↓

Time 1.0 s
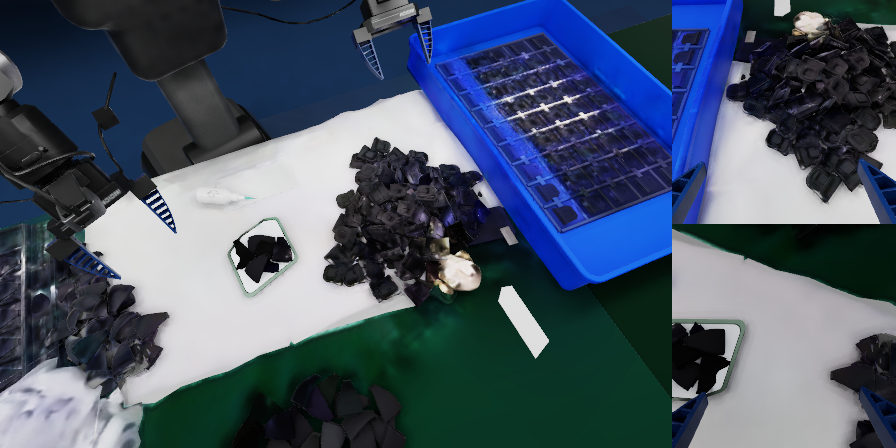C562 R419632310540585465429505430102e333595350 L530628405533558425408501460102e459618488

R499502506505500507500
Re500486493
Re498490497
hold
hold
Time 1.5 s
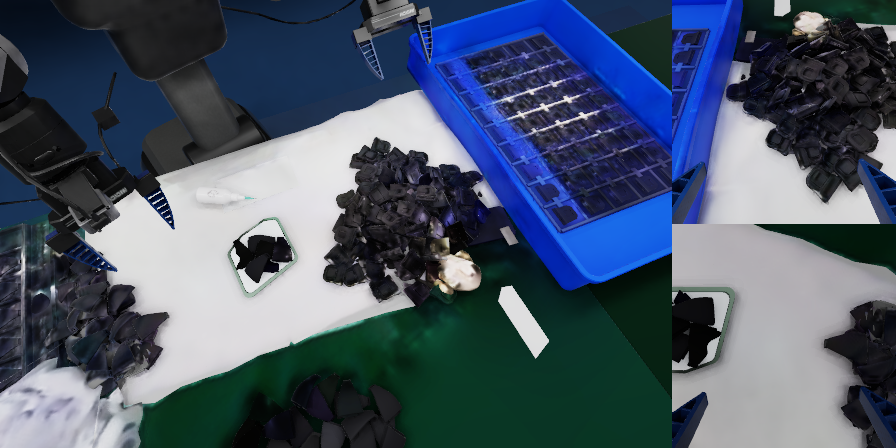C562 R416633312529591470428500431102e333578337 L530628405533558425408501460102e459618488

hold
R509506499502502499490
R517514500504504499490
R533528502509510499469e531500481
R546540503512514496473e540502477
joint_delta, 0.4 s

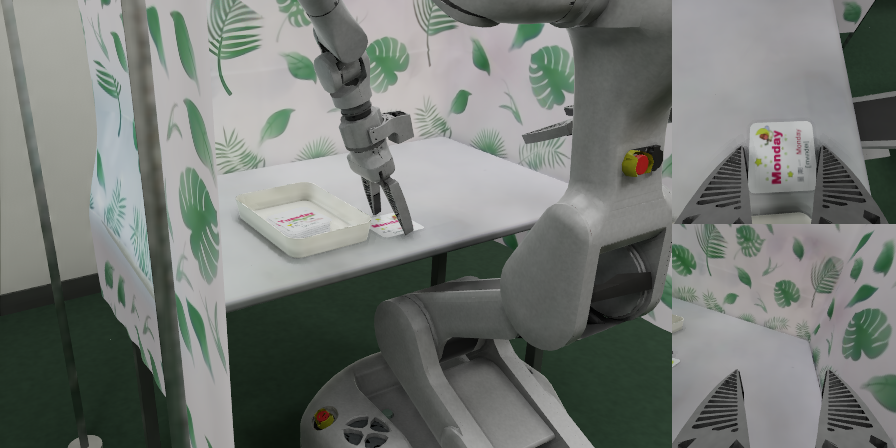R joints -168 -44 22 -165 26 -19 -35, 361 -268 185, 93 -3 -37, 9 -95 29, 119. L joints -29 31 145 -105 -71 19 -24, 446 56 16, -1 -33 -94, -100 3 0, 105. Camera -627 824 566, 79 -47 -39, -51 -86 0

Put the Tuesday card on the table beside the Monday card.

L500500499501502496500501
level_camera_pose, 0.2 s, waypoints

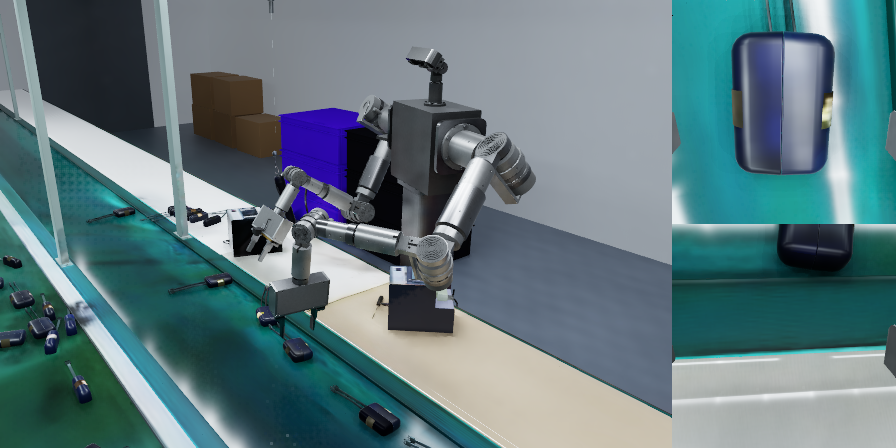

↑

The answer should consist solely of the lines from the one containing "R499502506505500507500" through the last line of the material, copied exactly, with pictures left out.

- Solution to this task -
R499502506505500507500
Re500486493
Re498490497
hold
hold
Time 1.5 s
C562 R416633312529591470428500431102e333578337 L530628405533558425408501460102e459618488

hold
R509506499502502499490
R517514500504504499490
R533528502509510499469e531500481
R546540503512514496473e540502477
joint_delta, 0.4 s

R joints -168 -44 22 -165 26 -19 -35, 361 -268 185, 93 -3 -37, 9 -95 29, 119. L joints -29 31 145 -105 -71 19 -24, 446 56 16, -1 -33 -94, -100 3 0, 105. Camera -627 824 566, 79 -47 -39, -51 -86 0

Put the Tuesday card on the table beside the Monday card.

L500500499501502496500501
level_camera_pose, 0.2 s, waypoints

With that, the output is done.